= History of slavery in Kansas =

Slavery in Kansas remained small-scale and mainly at the household level. Since cotton never had a significant role in Kansas' early agrarian economy, there were a few plantations and slaves along the Missouri River during the pre-Territorial period. Starting with the organization of Kansas Territory in 1854, there was a state-level civil war over slavery which inhibited the development of the institution of slavery.

==History==

The number of slaves in Kansas Territory was estimated at 200. Men were engaged as farm hands, and women and children were employed in domestic work. The U.S. Census in spring 1860 counted only 2 slaves in Kansas; both were women who lived in Anderson County, Kansas.

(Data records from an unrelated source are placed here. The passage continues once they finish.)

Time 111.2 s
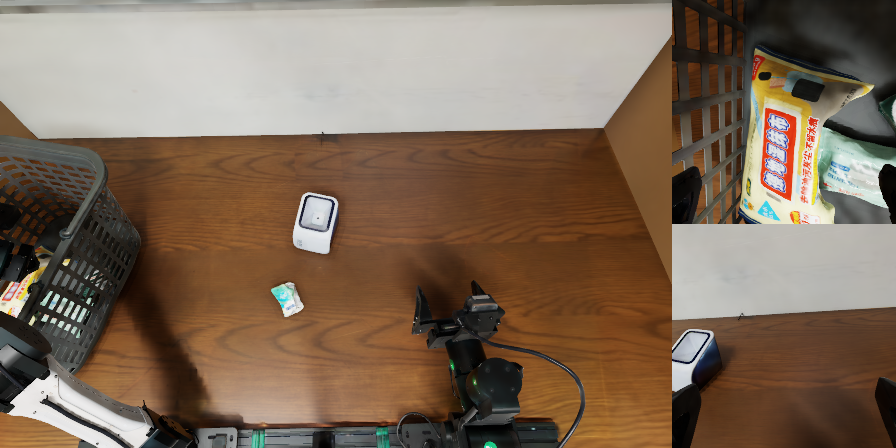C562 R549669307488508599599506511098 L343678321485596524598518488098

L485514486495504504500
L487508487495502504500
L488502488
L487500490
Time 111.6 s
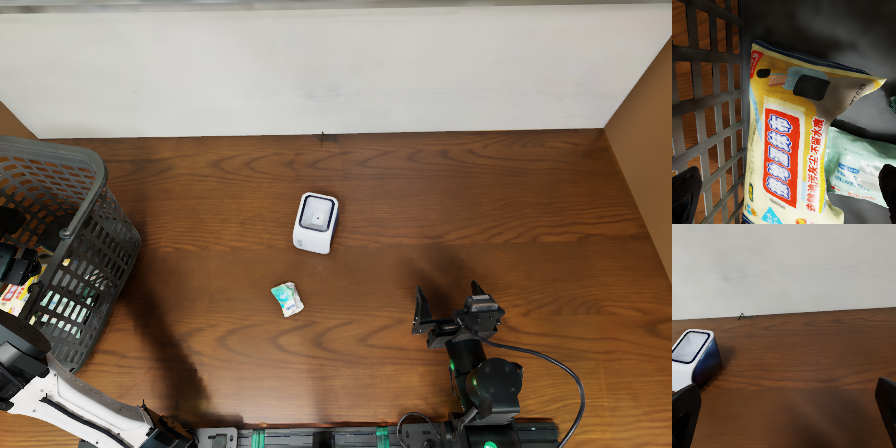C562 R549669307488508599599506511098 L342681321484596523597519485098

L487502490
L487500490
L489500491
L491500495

The presence of slaveowners in Kansas, particularly slaveowners who had migrated from the neighboring slave state of Missouri in order to guarantee the future state's entry into the Union as a slave state, served as a motivating factor for Northern abolitionist movements to move into the Kansas territory in order to prevent such efforts from succeeding. This resulted in the armed conflict known as Bleeding Kansas, a prelude to the Civil War.

Slavery ceased to exist in Kansas after it was admitted in the Union on January 29, 1861, following the Territorial Legislature's bill that was passed on February 23, 1860, over the governor's veto to abolish slavery.

In October 1862, the 1st Kansas Colored Infantry Regiment engaged the Confederate forces at Island Mound, in Bates County, Missouri.